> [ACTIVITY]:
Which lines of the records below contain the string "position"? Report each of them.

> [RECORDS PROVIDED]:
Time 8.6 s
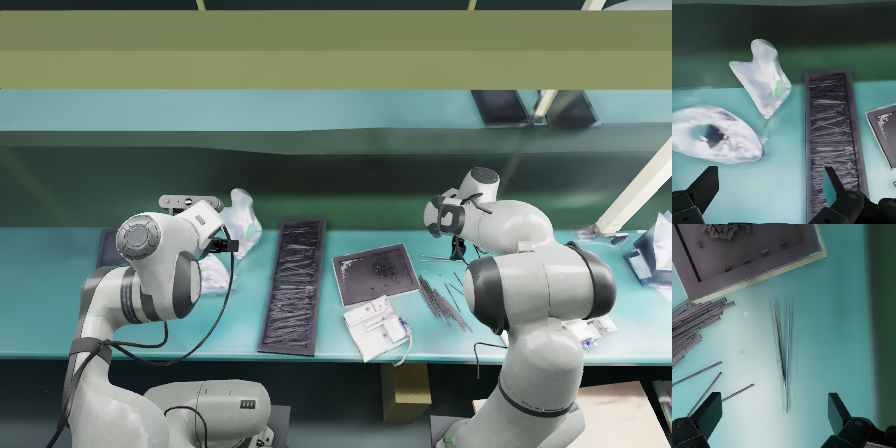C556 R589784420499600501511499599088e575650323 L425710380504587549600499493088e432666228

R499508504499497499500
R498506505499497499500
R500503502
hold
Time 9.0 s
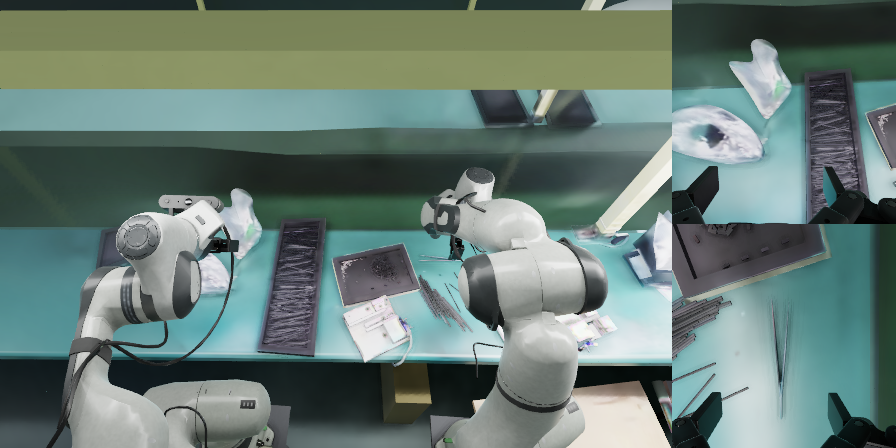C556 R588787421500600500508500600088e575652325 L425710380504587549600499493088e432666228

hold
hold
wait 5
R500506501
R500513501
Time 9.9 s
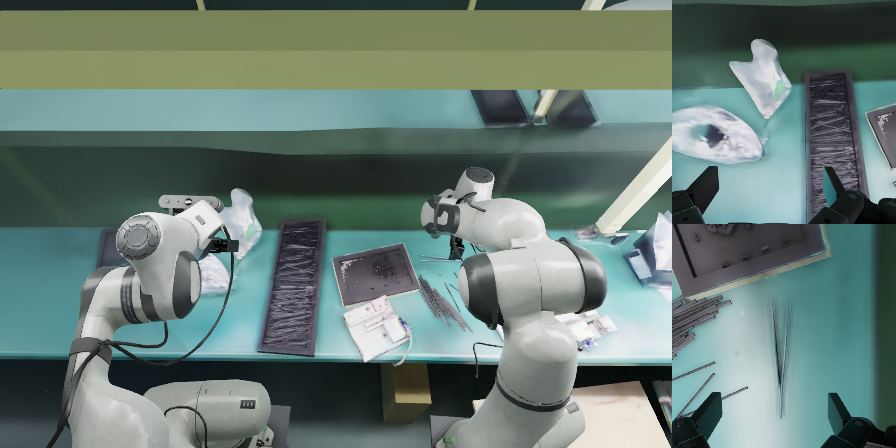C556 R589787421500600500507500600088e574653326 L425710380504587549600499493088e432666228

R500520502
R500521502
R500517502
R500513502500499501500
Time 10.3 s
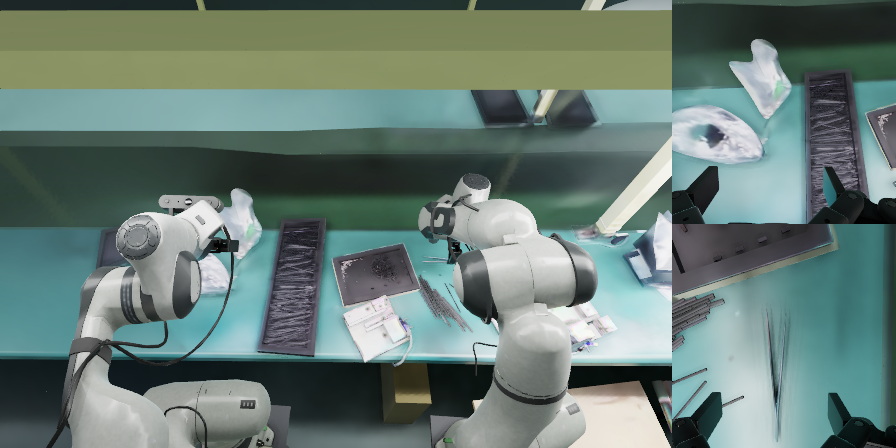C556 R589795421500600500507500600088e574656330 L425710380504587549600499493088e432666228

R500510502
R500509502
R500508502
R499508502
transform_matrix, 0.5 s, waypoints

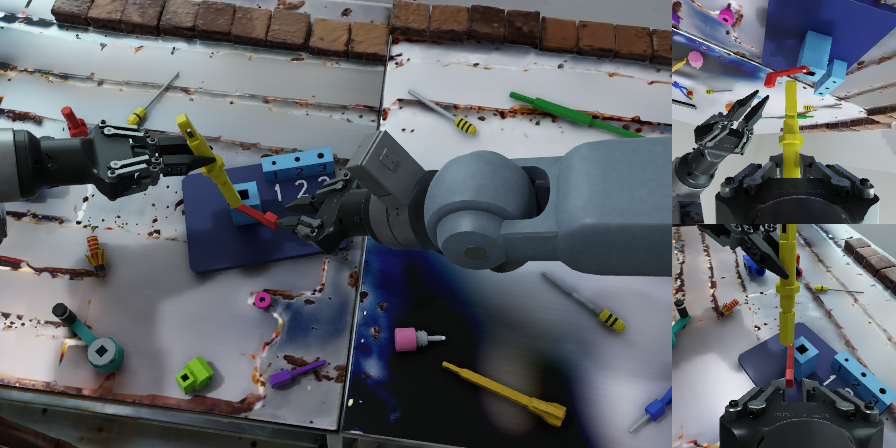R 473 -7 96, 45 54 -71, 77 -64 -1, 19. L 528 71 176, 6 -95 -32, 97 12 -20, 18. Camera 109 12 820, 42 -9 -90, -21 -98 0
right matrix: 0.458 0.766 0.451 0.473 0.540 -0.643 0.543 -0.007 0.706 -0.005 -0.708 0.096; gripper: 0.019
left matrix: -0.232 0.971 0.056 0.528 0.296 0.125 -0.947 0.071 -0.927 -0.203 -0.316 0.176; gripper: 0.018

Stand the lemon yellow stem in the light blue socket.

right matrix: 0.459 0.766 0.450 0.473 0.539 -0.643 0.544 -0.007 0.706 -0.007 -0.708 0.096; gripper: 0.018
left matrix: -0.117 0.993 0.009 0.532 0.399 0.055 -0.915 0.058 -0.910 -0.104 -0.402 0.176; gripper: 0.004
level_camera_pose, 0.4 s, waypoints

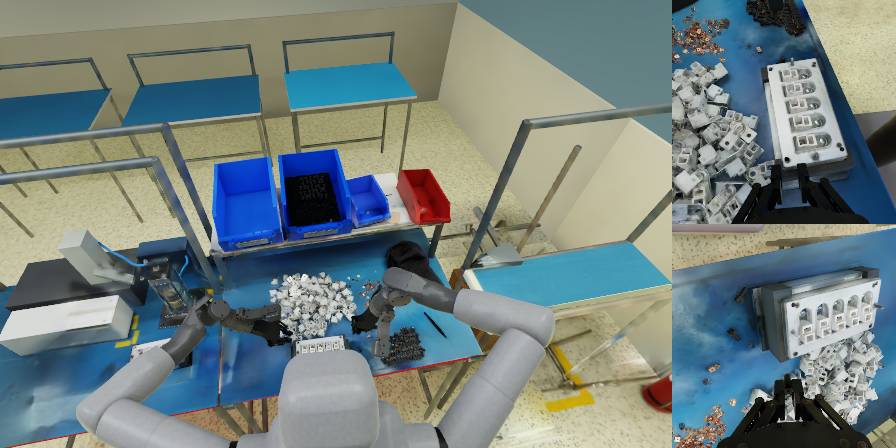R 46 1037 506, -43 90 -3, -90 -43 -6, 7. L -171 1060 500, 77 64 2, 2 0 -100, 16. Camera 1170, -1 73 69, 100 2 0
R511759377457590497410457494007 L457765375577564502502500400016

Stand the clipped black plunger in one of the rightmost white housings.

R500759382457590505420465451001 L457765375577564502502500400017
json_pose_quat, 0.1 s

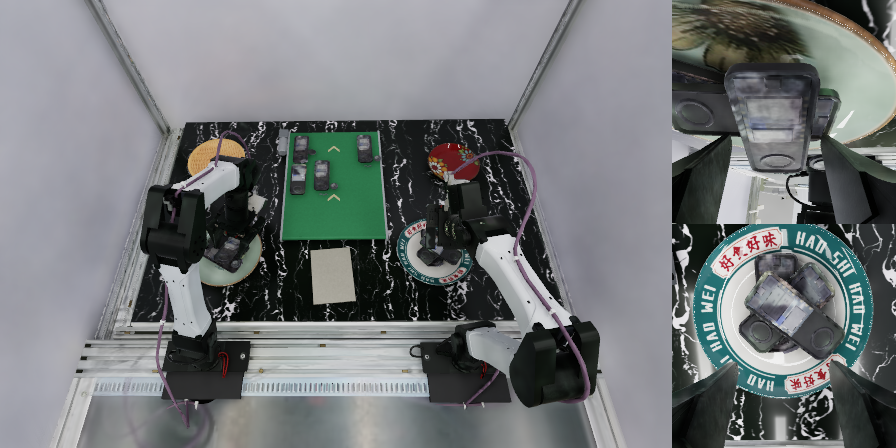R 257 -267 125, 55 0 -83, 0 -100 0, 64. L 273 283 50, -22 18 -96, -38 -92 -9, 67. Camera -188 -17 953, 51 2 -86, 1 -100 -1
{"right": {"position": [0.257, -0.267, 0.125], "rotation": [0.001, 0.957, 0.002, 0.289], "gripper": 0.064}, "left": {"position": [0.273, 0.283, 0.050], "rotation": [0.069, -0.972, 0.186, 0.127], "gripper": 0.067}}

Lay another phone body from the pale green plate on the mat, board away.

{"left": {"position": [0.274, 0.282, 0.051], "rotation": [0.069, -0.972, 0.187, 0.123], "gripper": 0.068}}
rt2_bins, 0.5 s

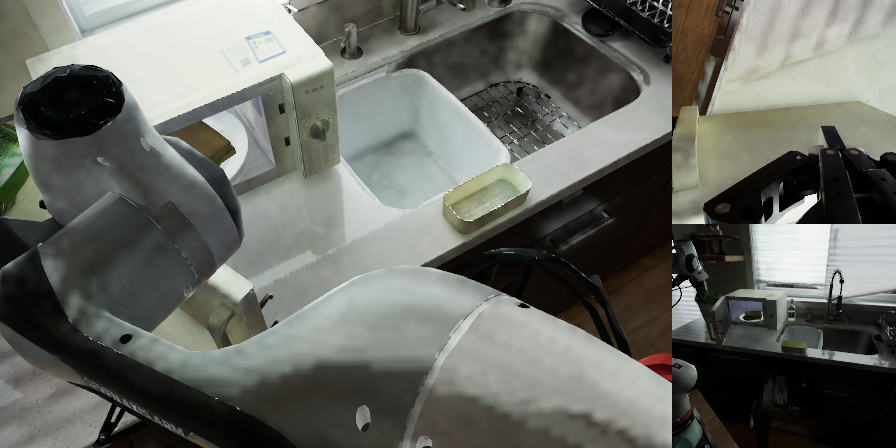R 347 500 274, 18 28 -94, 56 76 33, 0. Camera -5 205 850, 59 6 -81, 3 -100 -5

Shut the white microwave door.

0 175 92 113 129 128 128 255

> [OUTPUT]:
{"right": {"position": [0.257, -0.267, 0.125], "rotation": [0.001, 0.957, 0.002, 0.289], "gripper": 0.064}, "left": {"position": [0.273, 0.283, 0.050], "rotation": [0.069, -0.972, 0.186, 0.127], "gripper": 0.067}}
{"left": {"position": [0.274, 0.282, 0.051], "rotation": [0.069, -0.972, 0.187, 0.123], "gripper": 0.068}}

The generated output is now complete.